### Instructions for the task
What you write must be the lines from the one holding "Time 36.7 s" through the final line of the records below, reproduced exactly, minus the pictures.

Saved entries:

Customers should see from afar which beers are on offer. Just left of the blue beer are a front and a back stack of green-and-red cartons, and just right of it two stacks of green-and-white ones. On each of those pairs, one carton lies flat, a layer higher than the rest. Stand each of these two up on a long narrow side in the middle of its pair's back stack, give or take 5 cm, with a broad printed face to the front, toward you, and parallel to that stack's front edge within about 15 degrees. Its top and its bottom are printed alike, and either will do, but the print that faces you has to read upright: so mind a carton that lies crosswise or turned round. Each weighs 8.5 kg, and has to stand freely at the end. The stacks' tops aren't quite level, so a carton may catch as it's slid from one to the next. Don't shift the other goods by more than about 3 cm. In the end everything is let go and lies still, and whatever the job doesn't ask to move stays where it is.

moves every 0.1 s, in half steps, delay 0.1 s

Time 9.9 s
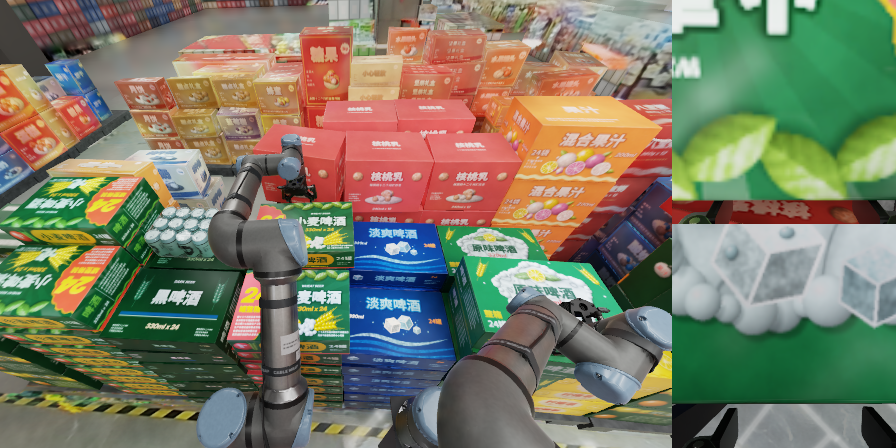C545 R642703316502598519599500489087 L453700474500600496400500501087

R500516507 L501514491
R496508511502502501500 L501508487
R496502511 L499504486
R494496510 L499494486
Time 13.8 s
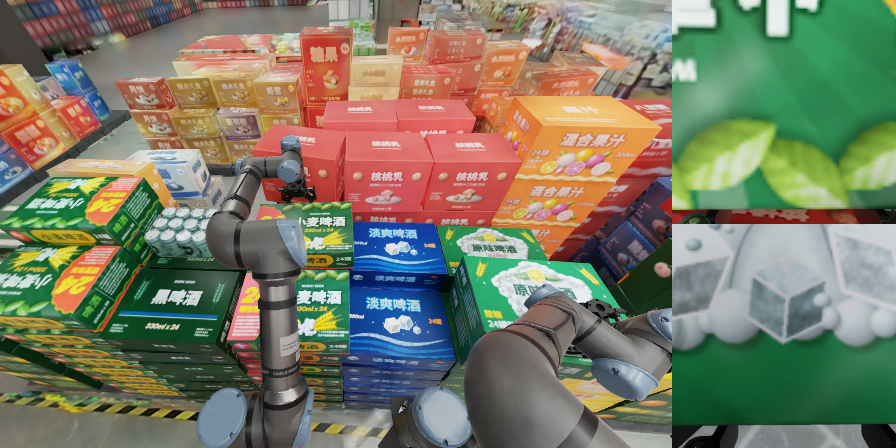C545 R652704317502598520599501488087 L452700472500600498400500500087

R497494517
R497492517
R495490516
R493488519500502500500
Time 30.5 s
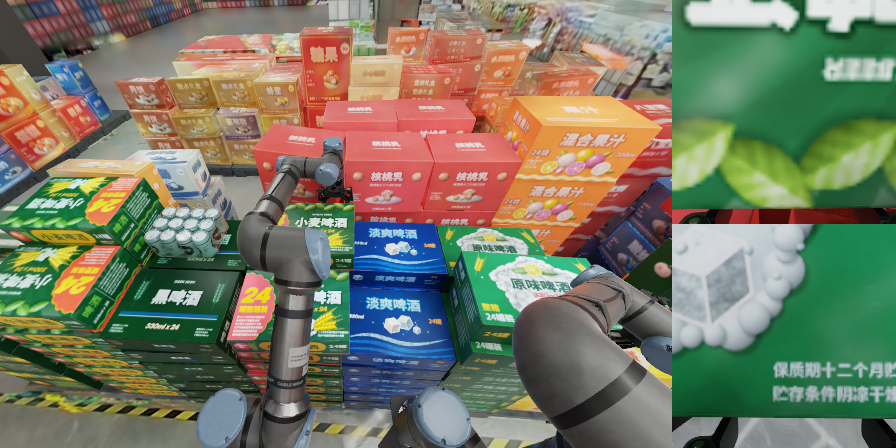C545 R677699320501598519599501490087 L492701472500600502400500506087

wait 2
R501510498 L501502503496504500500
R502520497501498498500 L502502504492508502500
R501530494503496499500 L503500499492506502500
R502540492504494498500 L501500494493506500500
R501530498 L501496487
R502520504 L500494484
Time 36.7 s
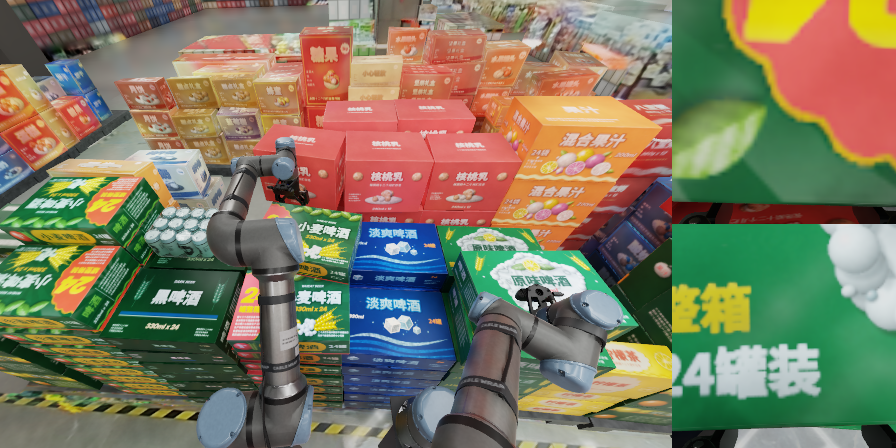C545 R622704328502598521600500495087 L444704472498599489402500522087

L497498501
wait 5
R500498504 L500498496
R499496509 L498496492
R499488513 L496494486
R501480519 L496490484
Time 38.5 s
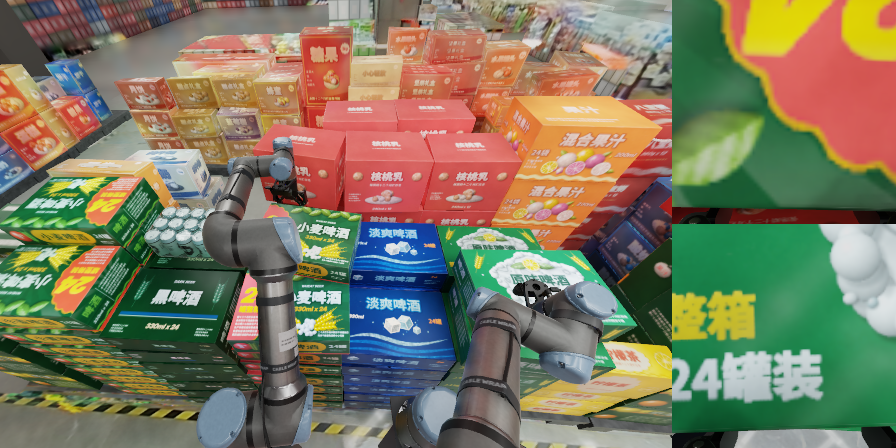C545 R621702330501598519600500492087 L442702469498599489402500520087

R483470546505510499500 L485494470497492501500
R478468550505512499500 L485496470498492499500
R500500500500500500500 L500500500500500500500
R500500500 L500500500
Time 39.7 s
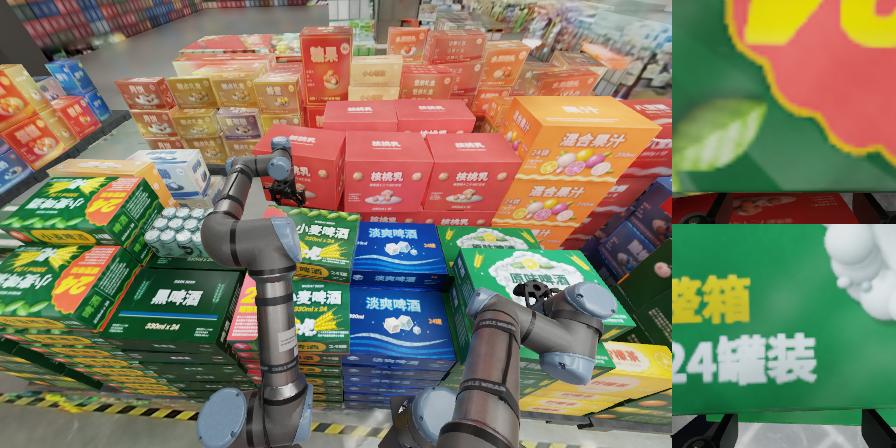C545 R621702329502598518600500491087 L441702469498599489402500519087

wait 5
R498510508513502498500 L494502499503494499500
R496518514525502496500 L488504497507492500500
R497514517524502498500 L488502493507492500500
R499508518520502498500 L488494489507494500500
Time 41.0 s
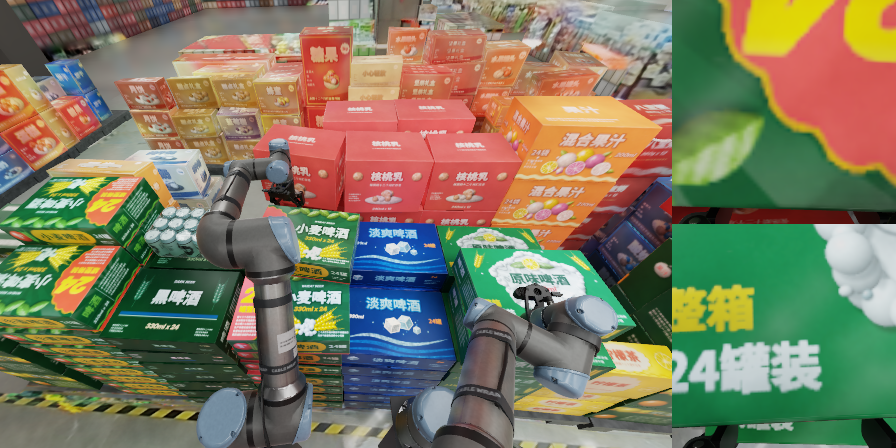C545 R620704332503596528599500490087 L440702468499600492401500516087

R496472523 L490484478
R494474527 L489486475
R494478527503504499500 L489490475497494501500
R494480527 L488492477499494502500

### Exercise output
Time 36.7 s
C545 R622704328502598521600500495087 L444704472498599489402500522087

L497498501
wait 5
R500498504 L500498496
R499496509 L498496492
R499488513 L496494486
R501480519 L496490484
Time 38.5 s
C545 R621702330501598519600500492087 L442702469498599489402500520087

R483470546505510499500 L485494470497492501500
R478468550505512499500 L485496470498492499500
R500500500500500500500 L500500500500500500500
R500500500 L500500500
Time 39.7 s
C545 R621702329502598518600500491087 L441702469498599489402500519087

wait 5
R498510508513502498500 L494502499503494499500
R496518514525502496500 L488504497507492500500
R497514517524502498500 L488502493507492500500
R499508518520502498500 L488494489507494500500
Time 41.0 s
C545 R620704332503596528599500490087 L440702468499600492401500516087

R496472523 L490484478
R494474527 L489486475
R494478527503504499500 L489490475497494501500
R494480527 L488492477499494502500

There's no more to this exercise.